Nick takes a deep breath, and it feels like the first breath he’s taken in a while. “Thank you,” he says. In the background, he can hear murmuring, people talking. “Where are you?”
“My mom’s restaurant,” she says. “Late lunch crowd. I’m in a corner booth. I’m supposed to be working on my homework.”
“Me too,” Nick says.
“I’m really sorry I didn’t believe you. It’s just…I thought Reunne was an NPC, so when you got to that part…” She trails off.
“You don’t believe it’s my mom, do you?” Nick doesn’t mind this as much. He knows it sounds crazy, and he has no proof. But that’s okay. It’s a new theory. He’ll get some proof. And now Nat can help him.
“It just sounds kind of crazy,” Nat says. There’s a beat where Nick stares at his feet and notices one of his shoelaces is untied. He kicks both his shoes off. “Sorry, I shouldn’t have said crazy.”
“I know,” Nick says, and stares at his feet. “It does sound weird.”
“Why wouldn’t she tell you?”
“I don’t know, exactly. I feel like there’s the real her but that she only comes out sometimes. The rest of the time, it’s like she’s lost in this fog. I think it could be the drugs they’re giving her at the home.”
“It’s like a conspiracy,” Nat says. “That’s why it sounds so weird.”
“I know that,” Nick says. “But I’m going to prove it’s her. Then they’ll have to let her come home.” Nat is silent, but Nick can hear people talking in the background and a sudden sound like water being poured on a fire, all sizzle and smoke. “Will you help me?” he asks.
“How?” Nat says. “We can’t break character on the server. You can’t just call her ‘Mom’ and see what happens.”

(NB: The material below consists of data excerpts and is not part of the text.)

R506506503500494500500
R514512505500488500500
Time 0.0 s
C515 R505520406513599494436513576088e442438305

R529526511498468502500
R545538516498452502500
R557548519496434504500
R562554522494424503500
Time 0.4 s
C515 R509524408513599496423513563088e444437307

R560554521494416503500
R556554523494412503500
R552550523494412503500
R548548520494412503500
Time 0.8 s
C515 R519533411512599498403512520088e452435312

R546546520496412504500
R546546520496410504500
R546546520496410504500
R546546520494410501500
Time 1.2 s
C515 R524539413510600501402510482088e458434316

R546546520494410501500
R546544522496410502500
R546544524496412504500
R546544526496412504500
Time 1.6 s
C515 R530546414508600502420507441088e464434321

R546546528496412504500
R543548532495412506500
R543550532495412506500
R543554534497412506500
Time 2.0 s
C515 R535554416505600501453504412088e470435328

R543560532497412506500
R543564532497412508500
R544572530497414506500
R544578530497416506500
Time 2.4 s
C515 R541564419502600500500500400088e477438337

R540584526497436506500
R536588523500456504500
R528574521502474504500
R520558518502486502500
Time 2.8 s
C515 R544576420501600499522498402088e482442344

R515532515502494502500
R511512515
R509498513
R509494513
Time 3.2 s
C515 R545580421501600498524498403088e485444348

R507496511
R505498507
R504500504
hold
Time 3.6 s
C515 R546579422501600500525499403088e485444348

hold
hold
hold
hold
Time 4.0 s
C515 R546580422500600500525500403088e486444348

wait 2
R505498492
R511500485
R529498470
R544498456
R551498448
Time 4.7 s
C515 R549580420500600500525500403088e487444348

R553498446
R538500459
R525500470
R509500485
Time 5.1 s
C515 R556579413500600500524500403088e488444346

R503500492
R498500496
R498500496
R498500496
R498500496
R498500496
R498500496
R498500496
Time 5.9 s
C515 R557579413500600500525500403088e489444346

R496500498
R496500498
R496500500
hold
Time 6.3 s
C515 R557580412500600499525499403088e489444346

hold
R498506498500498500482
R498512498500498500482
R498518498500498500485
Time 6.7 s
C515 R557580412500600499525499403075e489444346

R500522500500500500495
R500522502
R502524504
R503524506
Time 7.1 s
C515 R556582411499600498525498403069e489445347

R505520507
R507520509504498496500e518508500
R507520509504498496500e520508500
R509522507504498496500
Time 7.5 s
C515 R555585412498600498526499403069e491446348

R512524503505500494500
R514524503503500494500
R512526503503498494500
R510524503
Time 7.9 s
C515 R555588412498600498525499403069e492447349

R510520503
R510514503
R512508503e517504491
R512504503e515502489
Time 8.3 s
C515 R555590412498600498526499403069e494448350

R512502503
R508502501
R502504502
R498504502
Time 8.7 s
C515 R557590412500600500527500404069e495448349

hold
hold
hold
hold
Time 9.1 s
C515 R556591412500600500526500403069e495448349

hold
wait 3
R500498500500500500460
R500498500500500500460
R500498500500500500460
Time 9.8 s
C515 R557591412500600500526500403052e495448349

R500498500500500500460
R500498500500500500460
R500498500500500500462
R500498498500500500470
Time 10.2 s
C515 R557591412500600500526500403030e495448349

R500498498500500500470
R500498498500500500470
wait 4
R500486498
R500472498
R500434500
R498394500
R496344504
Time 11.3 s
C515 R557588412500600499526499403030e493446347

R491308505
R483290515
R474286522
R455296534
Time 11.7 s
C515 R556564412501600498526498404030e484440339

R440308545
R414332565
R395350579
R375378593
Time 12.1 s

“I know,” Nick says, staring at the menu screen on the game. It shows the mountain of Wellhall, the clouds swirling around it while the eerie sound of violin strings and vocals, more like weeping than singing, play in the background. While he watches, the screen darkens as the clouds around Wellhall swell out like waves, and then the screen shows the Tower, white and gleaming as snow falls gently around it. “Just…If I can prove it to you, will you back me up?”
“Okay,” Nat says. “But if you can’t…”
“Then maybe it’s not her,” Nick concedes. “Maybe I’m just going crazy like my mom.”
“It’s not crazy to want your mom to get better,” Nat says. “I know that.”
“Thanks,” Nick says. The game has started up, but he turns it off now. He wants to play when Nat’s on. “I’m going to do some homework now. But you’ll be on the game tonight? You’ll help me prove it’s my mom?”
“I’ll help you investigate,” Nat says. Which is close enough, Nick thinks. “See you then,” he says.